Eu tenho dito muitas vezes e vou continuar a dizê-lo. A grande homenagem que se pode prestar a José Afonso é não deixar que a sua obra morra. E a intemporalidade dos seus poemas e das suas músicas tem-se demonstrado até com a adesão de muitos jovens músicos. A melhor homenagem é continuar a cantar com o Zeca. Que os nossos filhos e que os nossos netos continuem a conhecer a sua obra e continuem a cantar “venham mais cinco”. O pior que pode acontecer a um artista é deixar cair a sua obra no esquecimento. E nós, com o Zeca, corremos esse risco aqui há uns anos. Houve uma altura em que ele passou por cantor maldito, de novo, porque já tinha acontecido no tempo do fascismo. Mas depois, mesmo após o 25 de Abril, houve de novo esse estigma, depois a sua doença, toda essa situação fez com que ele tivesse passado um pouco por uma fase de Lua nova, não se via, mas existia. Entretanto, os músicos de Lisboa organizaram aquele belo momento de reabilitação, com o lançamento de um disco em que variadíssimos artistas cantaram músicas do Zeca. Agora, quer sejam portugueses, quer sejam espanhóis, há muita gente a cantar Zeca Afonso. E essa é que é a grande homenagem que se lhe pode e deve fazer, independentemente de tudo o que possa fazer-se em sua memória, como o programa que está agora a acontecer em Coimbra.
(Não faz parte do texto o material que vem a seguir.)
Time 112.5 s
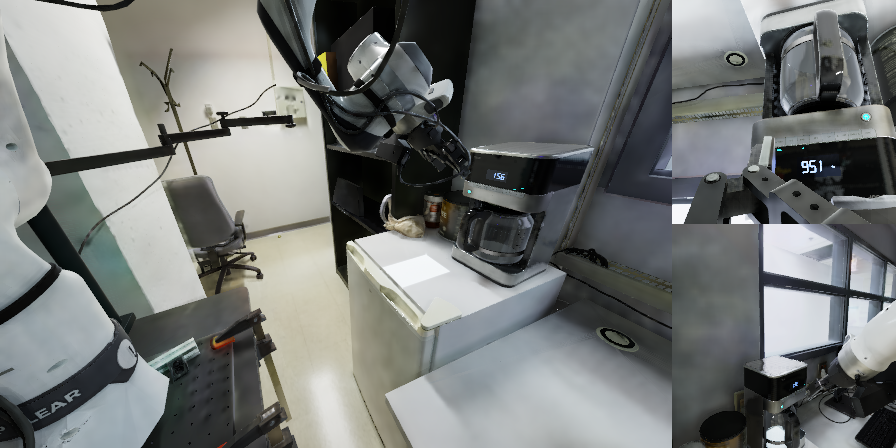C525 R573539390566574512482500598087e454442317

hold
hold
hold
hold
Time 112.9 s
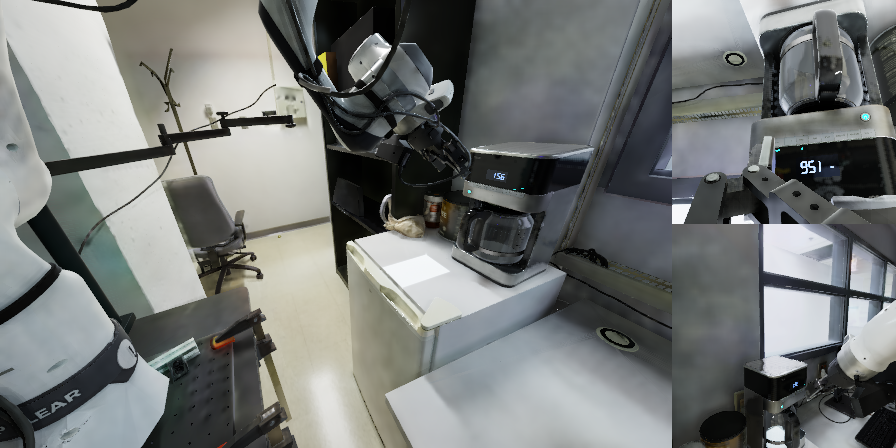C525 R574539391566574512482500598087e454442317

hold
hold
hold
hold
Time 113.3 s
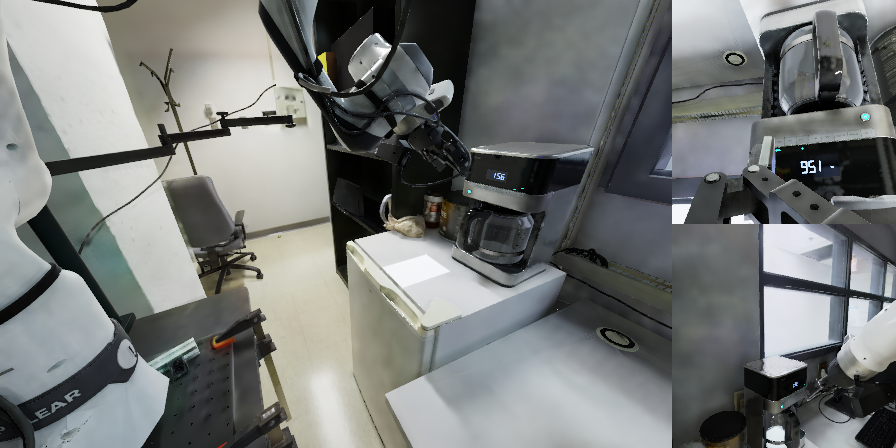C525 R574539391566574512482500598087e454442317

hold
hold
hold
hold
E Coimbra estará, para sempre, ligada a José Afonso?

Sem dúvida. E o Zeca, embora tivesse havido um tempo em que teve dificuldade em o reconhecer, mais tarde acabou por reconhecê-lo e voltar um pouco às suas origens. Sobretudo com o lançamento daquele disco de fados de Coimbra. Aquilo foi quase o tentar fazer as pazes com uma altura em que ele tentou demarcar-se de Coimbra e do que por cá se fazia. Embora ele tenha sido sempre muito crítico e tenha feito a sua crítica à cidade com uma ironia muito própria, muito dele, a esta Coimbra que andava toda à volta da Torre, à volta de uma espécie de aristocracia universitária, muito provinciana. Mas, de facto, foi em Coimbra que José Afonso nasceu como cantor, foi aqui que apendeu muito, também com o seu contacto com os futricas da cidade, com a Alta, com a Baixa. Quando falávamos com ele, a conversa acabava sempre no Mário do café tal, no tipo que vendia cautelas na Baixa, no sapateiro da rua x... Ele tinha um repositório extraordinário de figuras de Coimbra, da Coimbra de sempre e adorava recordá-las e revivê-las.